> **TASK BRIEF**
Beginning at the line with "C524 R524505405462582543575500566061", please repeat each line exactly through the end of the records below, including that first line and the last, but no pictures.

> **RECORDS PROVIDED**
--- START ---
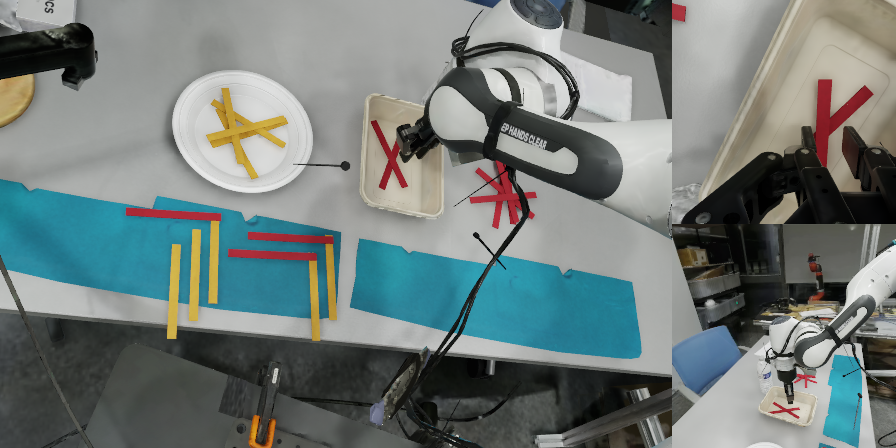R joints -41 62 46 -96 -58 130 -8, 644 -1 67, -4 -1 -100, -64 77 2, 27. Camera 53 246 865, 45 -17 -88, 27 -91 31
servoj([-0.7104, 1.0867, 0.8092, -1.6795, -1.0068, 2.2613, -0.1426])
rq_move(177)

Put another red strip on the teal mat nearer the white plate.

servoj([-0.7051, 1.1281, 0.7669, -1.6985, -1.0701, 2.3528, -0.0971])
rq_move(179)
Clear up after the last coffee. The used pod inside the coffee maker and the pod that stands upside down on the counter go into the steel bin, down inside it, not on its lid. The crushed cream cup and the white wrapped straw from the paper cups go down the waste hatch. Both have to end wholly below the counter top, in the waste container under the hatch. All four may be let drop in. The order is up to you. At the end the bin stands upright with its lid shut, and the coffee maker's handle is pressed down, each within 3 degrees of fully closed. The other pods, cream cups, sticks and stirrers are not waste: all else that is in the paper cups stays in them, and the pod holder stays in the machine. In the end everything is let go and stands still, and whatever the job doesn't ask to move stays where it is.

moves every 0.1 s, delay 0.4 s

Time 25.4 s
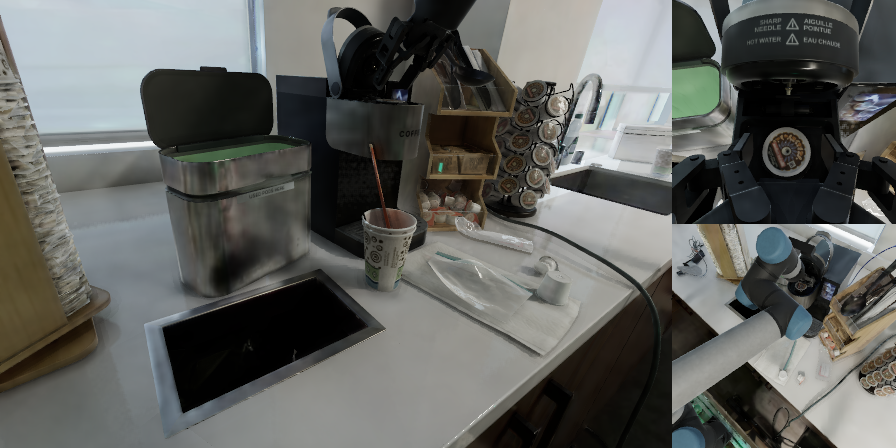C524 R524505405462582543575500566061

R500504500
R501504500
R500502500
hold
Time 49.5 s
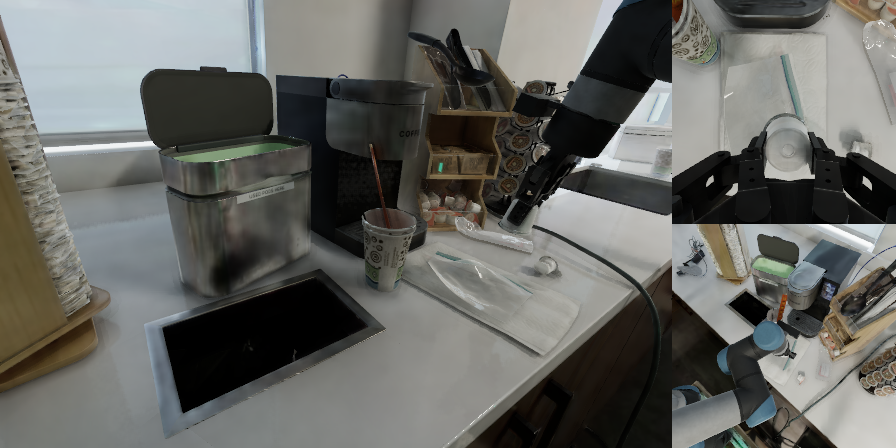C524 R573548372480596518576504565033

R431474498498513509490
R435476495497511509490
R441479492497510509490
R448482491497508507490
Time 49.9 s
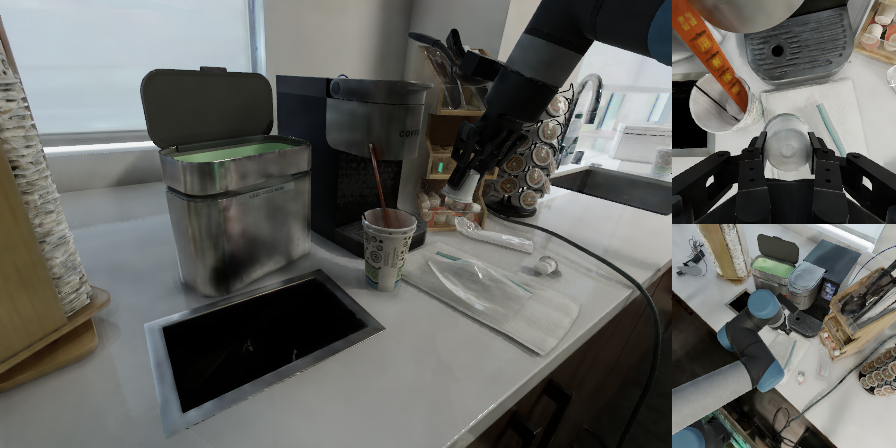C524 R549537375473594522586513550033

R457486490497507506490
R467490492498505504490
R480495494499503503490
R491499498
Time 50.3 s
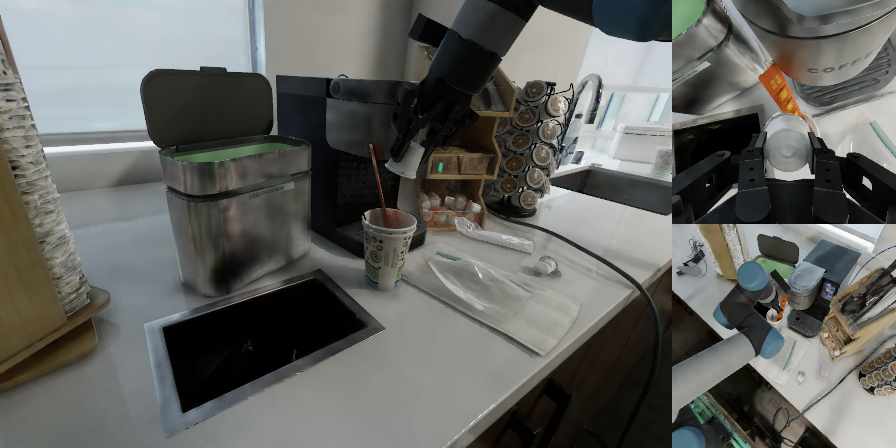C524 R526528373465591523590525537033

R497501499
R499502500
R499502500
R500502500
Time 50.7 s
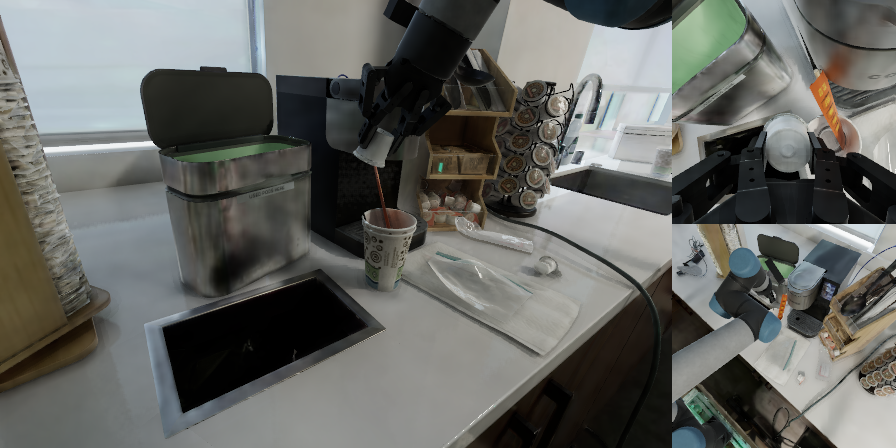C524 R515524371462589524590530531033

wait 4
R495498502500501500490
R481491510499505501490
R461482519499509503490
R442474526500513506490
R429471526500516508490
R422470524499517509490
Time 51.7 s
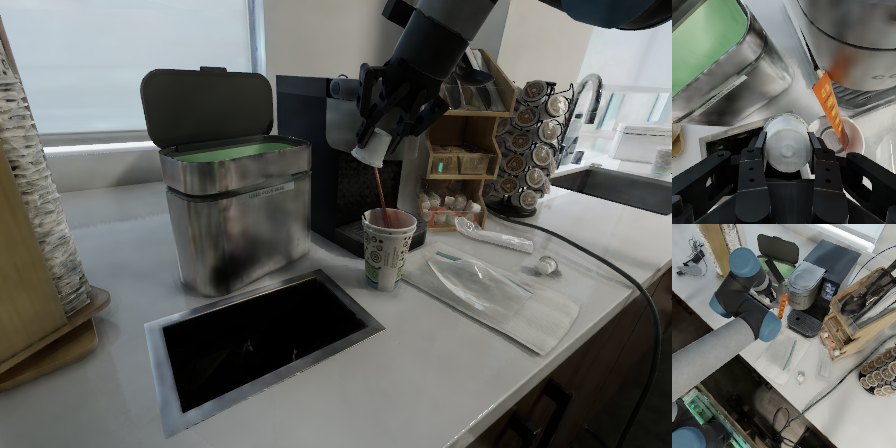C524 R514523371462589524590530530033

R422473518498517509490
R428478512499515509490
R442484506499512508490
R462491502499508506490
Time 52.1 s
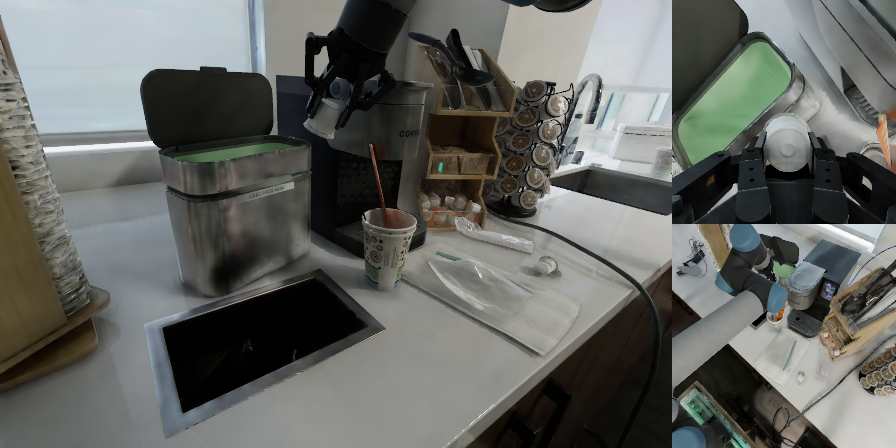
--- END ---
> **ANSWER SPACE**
C524 R524505405462582543575500566061

R500504500
R501504500
R500502500
hold
Time 49.5 s
C524 R573548372480596518576504565033

R431474498498513509490
R435476495497511509490
R441479492497510509490
R448482491497508507490
Time 49.9 s
C524 R549537375473594522586513550033

R457486490497507506490
R467490492498505504490
R480495494499503503490
R491499498
Time 50.3 s
C524 R526528373465591523590525537033

R497501499
R499502500
R499502500
R500502500
Time 50.7 s
C524 R515524371462589524590530531033

wait 4
R495498502500501500490
R481491510499505501490
R461482519499509503490
R442474526500513506490
R429471526500516508490
R422470524499517509490
Time 51.7 s
C524 R514523371462589524590530530033

R422473518498517509490
R428478512499515509490
R442484506499512508490
R462491502499508506490
Time 52.1 s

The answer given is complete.